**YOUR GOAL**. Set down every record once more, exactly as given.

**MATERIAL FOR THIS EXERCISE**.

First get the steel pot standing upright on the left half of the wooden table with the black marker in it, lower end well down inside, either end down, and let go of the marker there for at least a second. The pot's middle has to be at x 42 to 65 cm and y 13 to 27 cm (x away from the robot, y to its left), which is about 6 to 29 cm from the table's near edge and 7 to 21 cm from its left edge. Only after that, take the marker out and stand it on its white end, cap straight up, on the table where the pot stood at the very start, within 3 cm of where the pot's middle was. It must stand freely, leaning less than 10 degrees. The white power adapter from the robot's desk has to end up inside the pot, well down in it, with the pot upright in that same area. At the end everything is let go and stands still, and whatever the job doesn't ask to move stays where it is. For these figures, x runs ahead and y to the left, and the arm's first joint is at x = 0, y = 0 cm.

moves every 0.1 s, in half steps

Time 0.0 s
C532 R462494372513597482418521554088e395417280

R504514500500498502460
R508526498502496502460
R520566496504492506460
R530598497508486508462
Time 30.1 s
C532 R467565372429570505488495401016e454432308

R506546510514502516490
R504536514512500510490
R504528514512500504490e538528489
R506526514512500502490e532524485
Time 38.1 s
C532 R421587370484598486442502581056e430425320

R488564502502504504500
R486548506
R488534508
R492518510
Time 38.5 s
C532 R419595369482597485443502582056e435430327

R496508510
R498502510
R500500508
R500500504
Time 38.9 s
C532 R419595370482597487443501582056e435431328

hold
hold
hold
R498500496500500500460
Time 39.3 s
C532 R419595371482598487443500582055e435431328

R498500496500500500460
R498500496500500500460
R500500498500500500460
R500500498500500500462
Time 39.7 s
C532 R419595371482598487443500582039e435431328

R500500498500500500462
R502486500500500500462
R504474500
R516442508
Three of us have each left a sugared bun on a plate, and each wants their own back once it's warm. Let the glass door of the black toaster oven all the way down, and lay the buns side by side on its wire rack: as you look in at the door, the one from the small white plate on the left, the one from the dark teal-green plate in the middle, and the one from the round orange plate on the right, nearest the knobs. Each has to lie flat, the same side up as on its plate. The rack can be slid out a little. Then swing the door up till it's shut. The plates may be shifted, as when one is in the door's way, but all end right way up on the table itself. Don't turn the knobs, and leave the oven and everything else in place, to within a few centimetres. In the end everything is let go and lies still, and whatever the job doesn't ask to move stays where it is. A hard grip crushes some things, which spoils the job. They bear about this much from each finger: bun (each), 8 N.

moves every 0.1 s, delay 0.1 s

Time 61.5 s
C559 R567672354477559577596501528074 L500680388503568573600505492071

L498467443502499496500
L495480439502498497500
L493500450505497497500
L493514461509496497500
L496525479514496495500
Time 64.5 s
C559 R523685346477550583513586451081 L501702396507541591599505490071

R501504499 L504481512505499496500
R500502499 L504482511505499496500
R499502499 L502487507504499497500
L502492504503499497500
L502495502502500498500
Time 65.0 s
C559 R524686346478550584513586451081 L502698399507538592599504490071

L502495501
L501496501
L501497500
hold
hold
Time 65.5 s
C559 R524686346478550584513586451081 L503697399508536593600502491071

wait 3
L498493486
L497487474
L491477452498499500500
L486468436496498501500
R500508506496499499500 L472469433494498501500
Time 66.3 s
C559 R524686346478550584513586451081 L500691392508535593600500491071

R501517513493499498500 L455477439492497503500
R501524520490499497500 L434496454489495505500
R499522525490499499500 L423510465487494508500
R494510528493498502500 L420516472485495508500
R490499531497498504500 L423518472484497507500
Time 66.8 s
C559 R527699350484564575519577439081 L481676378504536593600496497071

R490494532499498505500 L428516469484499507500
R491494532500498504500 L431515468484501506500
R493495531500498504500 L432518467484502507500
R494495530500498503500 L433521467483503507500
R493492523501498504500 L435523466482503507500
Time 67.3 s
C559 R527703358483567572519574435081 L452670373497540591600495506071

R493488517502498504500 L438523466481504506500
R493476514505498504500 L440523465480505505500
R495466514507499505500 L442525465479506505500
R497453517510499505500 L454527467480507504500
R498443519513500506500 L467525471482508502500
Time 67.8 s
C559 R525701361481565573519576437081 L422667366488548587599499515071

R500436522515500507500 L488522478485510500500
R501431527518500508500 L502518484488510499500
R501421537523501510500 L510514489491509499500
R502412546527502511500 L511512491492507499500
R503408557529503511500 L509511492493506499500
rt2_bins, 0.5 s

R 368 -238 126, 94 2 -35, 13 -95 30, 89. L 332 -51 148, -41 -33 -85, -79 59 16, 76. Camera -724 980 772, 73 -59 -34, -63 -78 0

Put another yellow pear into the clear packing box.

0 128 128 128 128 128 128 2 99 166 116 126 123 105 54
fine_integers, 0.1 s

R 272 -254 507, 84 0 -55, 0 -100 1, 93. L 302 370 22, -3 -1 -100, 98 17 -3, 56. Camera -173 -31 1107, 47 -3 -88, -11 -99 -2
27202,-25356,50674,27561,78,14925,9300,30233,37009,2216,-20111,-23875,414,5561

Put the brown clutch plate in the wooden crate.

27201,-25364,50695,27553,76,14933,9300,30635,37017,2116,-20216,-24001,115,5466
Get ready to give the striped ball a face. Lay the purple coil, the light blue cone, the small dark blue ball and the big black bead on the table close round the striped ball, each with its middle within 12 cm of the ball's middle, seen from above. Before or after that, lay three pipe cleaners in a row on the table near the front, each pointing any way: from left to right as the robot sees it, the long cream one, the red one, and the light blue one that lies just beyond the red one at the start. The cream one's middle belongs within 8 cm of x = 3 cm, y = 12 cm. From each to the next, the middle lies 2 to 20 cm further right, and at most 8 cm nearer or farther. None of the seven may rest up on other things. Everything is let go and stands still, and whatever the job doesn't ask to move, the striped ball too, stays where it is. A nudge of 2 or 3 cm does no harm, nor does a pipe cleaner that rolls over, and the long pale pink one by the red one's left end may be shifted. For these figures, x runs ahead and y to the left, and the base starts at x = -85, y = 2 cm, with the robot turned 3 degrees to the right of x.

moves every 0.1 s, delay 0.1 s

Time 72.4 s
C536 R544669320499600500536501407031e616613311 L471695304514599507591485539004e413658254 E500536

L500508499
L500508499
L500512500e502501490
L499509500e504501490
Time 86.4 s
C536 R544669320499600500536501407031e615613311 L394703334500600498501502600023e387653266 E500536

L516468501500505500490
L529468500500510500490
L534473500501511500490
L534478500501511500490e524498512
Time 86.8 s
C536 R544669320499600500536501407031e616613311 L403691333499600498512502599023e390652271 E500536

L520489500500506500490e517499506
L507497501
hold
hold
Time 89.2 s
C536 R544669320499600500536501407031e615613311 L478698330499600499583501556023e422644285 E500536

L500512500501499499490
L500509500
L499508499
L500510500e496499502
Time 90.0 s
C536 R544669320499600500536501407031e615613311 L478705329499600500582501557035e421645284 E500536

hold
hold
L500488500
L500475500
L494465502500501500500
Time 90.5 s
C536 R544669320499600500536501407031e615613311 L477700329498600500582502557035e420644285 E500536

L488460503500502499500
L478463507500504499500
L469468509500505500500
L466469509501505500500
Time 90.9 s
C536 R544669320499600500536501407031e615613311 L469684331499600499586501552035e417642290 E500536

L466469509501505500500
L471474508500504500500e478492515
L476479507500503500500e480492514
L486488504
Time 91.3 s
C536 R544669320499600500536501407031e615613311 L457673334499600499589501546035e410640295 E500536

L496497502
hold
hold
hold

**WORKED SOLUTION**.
First get the steel pot standing upright on the left half of the wooden table with the black marker in it, lower end well down inside, either end down, and let go of the marker there for at least a second. The pot's middle has to be at x 42 to 65 cm and y 13 to 27 cm (x away from the robot, y to its left), which is about 6 to 29 cm from the table's near edge and 7 to 21 cm from its left edge. Only after that, take the marker out and stand it on its white end, cap straight up, on the table where the pot stood at the very start, within 3 cm of where the pot's middle was. It must stand freely, leaning less than 10 degrees. The white power adapter from the robot's desk has to end up inside the pot, well down in it, with the pot upright in that same area. At the end everything is let go and stands still, and whatever the job doesn't ask to move stays where it is. For these figures, x runs ahead and y to the left, and the arm's first joint is at x = 0, y = 0 cm.

moves every 0.1 s, in half steps

Time 0.0 s
C532 R462494372513597482418521554088e395417280

R504514500500498502460
R508526498502496502460
R520566496504492506460
R530598497508486508462
Time 30.1 s
C532 R467565372429570505488495401016e454432308

R506546510514502516490
R504536514512500510490
R504528514512500504490e538528489
R506526514512500502490e532524485
Time 38.1 s
C532 R421587370484598486442502581056e430425320

R488564502502504504500
R486548506
R488534508
R492518510
Time 38.5 s
C532 R419595369482597485443502582056e435430327

R496508510
R498502510
R500500508
R500500504
Time 38.9 s
C532 R419595370482597487443501582056e435431328

hold
hold
hold
R498500496500500500460
Time 39.3 s
C532 R419595371482598487443500582055e435431328

R498500496500500500460
R498500496500500500460
R500500498500500500460
R500500498500500500462
Time 39.7 s
C532 R419595371482598487443500582039e435431328

R500500498500500500462
R502486500500500500462
R504474500
R516442508
Three of us have each left a sugared bun on a plate, and each wants their own back once it's warm. Let the glass door of the black toaster oven all the way down, and lay the buns side by side on its wire rack: as you look in at the door, the one from the small white plate on the left, the one from the dark teal-green plate in the middle, and the one from the round orange plate on the right, nearest the knobs. Each has to lie flat, the same side up as on its plate. The rack can be slid out a little. Then swing the door up till it's shut. The plates may be shifted, as when one is in the door's way, but all end right way up on the table itself. Don't turn the knobs, and leave the oven and everything else in place, to within a few centimetres. In the end everything is let go and lies still, and whatever the job doesn't ask to move stays where it is. A hard grip crushes some things, which spoils the job. They bear about this much from each finger: bun (each), 8 N.

moves every 0.1 s, delay 0.1 s

Time 61.5 s
C559 R567672354477559577596501528074 L500680388503568573600505492071

L498467443502499496500
L495480439502498497500
L493500450505497497500
L493514461509496497500
L496525479514496495500
Time 64.5 s
C559 R523685346477550583513586451081 L501702396507541591599505490071

R501504499 L504481512505499496500
R500502499 L504482511505499496500
R499502499 L502487507504499497500
L502492504503499497500
L502495502502500498500
Time 65.0 s
C559 R524686346478550584513586451081 L502698399507538592599504490071

L502495501
L501496501
L501497500
hold
hold
Time 65.5 s
C559 R524686346478550584513586451081 L503697399508536593600502491071

wait 3
L498493486
L497487474
L491477452498499500500
L486468436496498501500
R500508506496499499500 L472469433494498501500
Time 66.3 s
C559 R524686346478550584513586451081 L500691392508535593600500491071

R501517513493499498500 L455477439492497503500
R501524520490499497500 L434496454489495505500
R499522525490499499500 L423510465487494508500
R494510528493498502500 L420516472485495508500
R490499531497498504500 L423518472484497507500
Time 66.8 s
C559 R527699350484564575519577439081 L481676378504536593600496497071

R490494532499498505500 L428516469484499507500
R491494532500498504500 L431515468484501506500
R493495531500498504500 L432518467484502507500
R494495530500498503500 L433521467483503507500
R493492523501498504500 L435523466482503507500
Time 67.3 s
C559 R527703358483567572519574435081 L452670373497540591600495506071

R493488517502498504500 L438523466481504506500
R493476514505498504500 L440523465480505505500
R495466514507499505500 L442525465479506505500
R497453517510499505500 L454527467480507504500
R498443519513500506500 L467525471482508502500
Time 67.8 s
C559 R525701361481565573519576437081 L422667366488548587599499515071

R500436522515500507500 L488522478485510500500
R501431527518500508500 L502518484488510499500
R501421537523501510500 L510514489491509499500
R502412546527502511500 L511512491492507499500
R503408557529503511500 L509511492493506499500
rt2_bins, 0.5 s

R 368 -238 126, 94 2 -35, 13 -95 30, 89. L 332 -51 148, -41 -33 -85, -79 59 16, 76. Camera -724 980 772, 73 -59 -34, -63 -78 0

Put another yellow pear into the clear packing box.

0 128 128 128 128 128 128 2 99 166 116 126 123 105 54
fine_integers, 0.1 s

R 272 -254 507, 84 0 -55, 0 -100 1, 93. L 302 370 22, -3 -1 -100, 98 17 -3, 56. Camera -173 -31 1107, 47 -3 -88, -11 -99 -2
27202,-25356,50674,27561,78,14925,9300,30233,37009,2216,-20111,-23875,414,5561

Put the brown clutch plate in the wooden crate.

27201,-25364,50695,27553,76,14933,9300,30635,37017,2116,-20216,-24001,115,5466
Get ready to give the striped ball a face. Lay the purple coil, the light blue cone, the small dark blue ball and the big black bead on the table close round the striped ball, each with its middle within 12 cm of the ball's middle, seen from above. Before or after that, lay three pipe cleaners in a row on the table near the front, each pointing any way: from left to right as the robot sees it, the long cream one, the red one, and the light blue one that lies just beyond the red one at the start. The cream one's middle belongs within 8 cm of x = 3 cm, y = 12 cm. From each to the next, the middle lies 2 to 20 cm further right, and at most 8 cm nearer or farther. None of the seven may rest up on other things. Everything is let go and stands still, and whatever the job doesn't ask to move, the striped ball too, stays where it is. A nudge of 2 or 3 cm does no harm, nor does a pipe cleaner that rolls over, and the long pale pink one by the red one's left end may be shifted. For these figures, x runs ahead and y to the left, and the base starts at x = -85, y = 2 cm, with the robot turned 3 degrees to the right of x.

moves every 0.1 s, delay 0.1 s

Time 72.4 s
C536 R544669320499600500536501407031e616613311 L471695304514599507591485539004e413658254 E500536

L500508499
L500508499
L500512500e502501490
L499509500e504501490
Time 86.4 s
C536 R544669320499600500536501407031e615613311 L394703334500600498501502600023e387653266 E500536

L516468501500505500490
L529468500500510500490
L534473500501511500490
L534478500501511500490e524498512
Time 86.8 s
C536 R544669320499600500536501407031e616613311 L403691333499600498512502599023e390652271 E500536

L520489500500506500490e517499506
L507497501
hold
hold
Time 89.2 s
C536 R544669320499600500536501407031e615613311 L478698330499600499583501556023e422644285 E500536

L500512500501499499490
L500509500
L499508499
L500510500e496499502
Time 90.0 s
C536 R544669320499600500536501407031e615613311 L478705329499600500582501557035e421645284 E500536

hold
hold
L500488500
L500475500
L494465502500501500500
Time 90.5 s
C536 R544669320499600500536501407031e615613311 L477700329498600500582502557035e420644285 E500536

L488460503500502499500
L478463507500504499500
L469468509500505500500
L466469509501505500500
Time 90.9 s
C536 R544669320499600500536501407031e615613311 L469684331499600499586501552035e417642290 E500536

L466469509501505500500
L471474508500504500500e478492515
L476479507500503500500e480492514
L486488504
Time 91.3 s
C536 R544669320499600500536501407031e615613311 L457673334499600499589501546035e410640295 E500536

L496497502
hold
hold
hold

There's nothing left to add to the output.